In the late 1930s he studied aeronautical engineering at the Technical University of Munich, and after finishing his studies he continued to work in Germany as an engineer. It was in this time that he began skiing regularly, in St Anton am Arlberg, and towards the end of World War II he moved to St Anton.

He competed in two events at the 1948 Winter Olympics. He was the only competitor for Greece at the 1948 Winter Olympics, and was its flagbearer. He did not place well, finishing 101st in the downhill skiing event (second to last among competitors who finished the course) and failing to finish in the combined skiing event.
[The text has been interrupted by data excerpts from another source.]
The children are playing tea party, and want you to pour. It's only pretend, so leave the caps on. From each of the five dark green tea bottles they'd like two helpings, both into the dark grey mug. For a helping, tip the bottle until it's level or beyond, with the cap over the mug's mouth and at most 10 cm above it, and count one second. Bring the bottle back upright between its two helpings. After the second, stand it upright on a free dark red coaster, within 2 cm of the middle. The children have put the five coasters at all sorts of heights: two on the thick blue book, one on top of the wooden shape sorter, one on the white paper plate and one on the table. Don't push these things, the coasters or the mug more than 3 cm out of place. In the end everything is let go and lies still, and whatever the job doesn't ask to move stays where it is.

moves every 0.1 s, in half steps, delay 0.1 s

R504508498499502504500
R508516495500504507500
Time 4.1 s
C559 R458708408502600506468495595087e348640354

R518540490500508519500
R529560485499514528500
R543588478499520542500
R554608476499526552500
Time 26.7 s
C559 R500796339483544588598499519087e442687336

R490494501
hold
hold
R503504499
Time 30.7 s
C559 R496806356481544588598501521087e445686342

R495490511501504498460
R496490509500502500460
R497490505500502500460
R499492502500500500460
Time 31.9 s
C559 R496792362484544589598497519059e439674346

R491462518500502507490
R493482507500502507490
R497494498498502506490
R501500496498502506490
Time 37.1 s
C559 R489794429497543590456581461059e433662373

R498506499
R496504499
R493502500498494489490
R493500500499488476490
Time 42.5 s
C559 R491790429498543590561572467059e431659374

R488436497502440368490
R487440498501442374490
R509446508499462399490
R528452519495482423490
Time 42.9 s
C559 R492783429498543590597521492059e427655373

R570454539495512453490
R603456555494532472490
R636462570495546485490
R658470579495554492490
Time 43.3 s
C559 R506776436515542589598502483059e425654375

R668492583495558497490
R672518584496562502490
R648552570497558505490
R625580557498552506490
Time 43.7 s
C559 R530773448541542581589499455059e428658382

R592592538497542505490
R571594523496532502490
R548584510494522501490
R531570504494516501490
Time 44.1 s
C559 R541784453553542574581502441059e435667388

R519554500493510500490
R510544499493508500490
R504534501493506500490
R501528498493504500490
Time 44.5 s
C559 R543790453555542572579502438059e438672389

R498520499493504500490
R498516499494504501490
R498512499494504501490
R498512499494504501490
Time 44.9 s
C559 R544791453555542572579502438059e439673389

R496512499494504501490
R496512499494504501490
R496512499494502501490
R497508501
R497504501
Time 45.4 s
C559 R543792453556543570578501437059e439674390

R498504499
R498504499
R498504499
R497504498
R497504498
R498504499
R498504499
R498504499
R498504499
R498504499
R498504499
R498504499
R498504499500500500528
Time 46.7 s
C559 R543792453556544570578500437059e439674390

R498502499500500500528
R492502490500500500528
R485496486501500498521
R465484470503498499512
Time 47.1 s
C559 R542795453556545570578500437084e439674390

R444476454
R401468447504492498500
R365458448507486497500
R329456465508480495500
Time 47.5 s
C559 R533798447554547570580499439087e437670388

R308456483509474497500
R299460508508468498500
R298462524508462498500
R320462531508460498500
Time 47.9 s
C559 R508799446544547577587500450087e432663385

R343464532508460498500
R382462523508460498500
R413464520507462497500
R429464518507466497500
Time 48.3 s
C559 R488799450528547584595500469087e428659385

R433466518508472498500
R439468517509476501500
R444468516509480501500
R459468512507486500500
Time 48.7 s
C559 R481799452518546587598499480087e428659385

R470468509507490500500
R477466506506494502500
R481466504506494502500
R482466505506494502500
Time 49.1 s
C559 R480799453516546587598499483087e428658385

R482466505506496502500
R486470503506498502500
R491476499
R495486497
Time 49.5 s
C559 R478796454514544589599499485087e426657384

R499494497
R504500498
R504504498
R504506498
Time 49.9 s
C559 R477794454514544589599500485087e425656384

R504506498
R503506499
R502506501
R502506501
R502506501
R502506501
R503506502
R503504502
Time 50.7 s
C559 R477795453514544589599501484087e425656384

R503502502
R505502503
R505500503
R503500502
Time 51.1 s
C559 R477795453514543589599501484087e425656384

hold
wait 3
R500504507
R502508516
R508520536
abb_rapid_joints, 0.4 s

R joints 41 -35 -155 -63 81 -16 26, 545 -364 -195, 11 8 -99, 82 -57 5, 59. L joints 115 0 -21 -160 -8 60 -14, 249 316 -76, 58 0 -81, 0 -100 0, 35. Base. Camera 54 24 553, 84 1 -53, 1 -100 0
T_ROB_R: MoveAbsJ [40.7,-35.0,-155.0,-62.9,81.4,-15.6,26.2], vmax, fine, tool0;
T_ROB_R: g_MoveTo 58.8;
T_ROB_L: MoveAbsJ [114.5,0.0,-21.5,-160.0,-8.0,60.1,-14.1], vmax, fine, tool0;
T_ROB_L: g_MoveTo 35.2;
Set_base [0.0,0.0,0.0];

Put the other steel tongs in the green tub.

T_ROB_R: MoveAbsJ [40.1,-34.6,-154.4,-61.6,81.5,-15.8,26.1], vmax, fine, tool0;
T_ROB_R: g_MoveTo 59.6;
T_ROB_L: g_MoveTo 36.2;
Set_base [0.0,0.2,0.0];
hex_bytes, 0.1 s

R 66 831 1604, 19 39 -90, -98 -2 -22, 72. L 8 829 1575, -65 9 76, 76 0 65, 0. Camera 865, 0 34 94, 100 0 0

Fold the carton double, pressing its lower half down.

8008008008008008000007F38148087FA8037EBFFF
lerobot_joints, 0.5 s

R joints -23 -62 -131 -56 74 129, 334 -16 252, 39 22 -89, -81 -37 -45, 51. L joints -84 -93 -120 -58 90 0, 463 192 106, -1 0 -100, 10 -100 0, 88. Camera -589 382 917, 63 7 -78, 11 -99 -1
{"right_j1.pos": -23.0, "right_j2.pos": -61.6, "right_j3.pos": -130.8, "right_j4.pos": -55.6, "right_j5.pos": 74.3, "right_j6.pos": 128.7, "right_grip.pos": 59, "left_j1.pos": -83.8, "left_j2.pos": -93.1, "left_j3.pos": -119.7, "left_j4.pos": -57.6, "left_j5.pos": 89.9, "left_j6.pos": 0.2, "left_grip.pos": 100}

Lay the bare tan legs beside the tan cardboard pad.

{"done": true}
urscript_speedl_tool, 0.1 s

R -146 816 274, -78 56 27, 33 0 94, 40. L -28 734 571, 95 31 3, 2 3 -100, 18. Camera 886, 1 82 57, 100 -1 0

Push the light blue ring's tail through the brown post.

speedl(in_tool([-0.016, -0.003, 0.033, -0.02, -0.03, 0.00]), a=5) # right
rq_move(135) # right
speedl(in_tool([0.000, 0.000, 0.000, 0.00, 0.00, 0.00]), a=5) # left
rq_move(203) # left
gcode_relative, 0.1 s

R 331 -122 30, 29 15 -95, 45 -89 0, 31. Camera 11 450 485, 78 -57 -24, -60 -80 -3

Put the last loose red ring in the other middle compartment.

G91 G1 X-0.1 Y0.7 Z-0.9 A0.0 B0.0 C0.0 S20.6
Nevertheless, he maintained a lifelong love of the sport, continuing to ski until his last run in 2004 at the age of 84.

==Engineering career==
After working briefly as an engineer in France, Mavriplis emigrated to Canada in 1951, initially working for an engineering consulting firm in Toronto but soon moving to Montreal to work for Canadair. When Canadair began collaborating with Bill Lear in the mid-1970s, on the business jet line that would eventually become the Bombardier Challenger, Mavriplis became chief aerodynamics designer for the line. He continued to work for Bombardier Inc. after it acquired Canadair in 1986. He retired in 2001.

Mavriplis was named as a Fellow of the Canadian Aeronautics and Space Institute in 1980. He was the 1998 recipient of the CASI McCurdy Award for outstanding achievements in the science and creative aspects of engineering relating to aeronautics and space research. In 2000 he was "recognized for his long-term contributions to aerospace in Canada" and selected as the W. Rupert Turnbull Lecturer of the Canadian Aeronautics and Space Institute, and in 2002 he was the John J. Green Lecturer at the 23rd Congress of the International Council of the Aeronautical Sciences.

==Family and later life==
Mavriplis married Linda Calder in 1955; they had three children. Their daughter, Catherine Mavriplis, became a professor of aerospace and mechanical engineering, as did their son Dimitri. Mavriplis died on 9 March, 2012, in Montreal.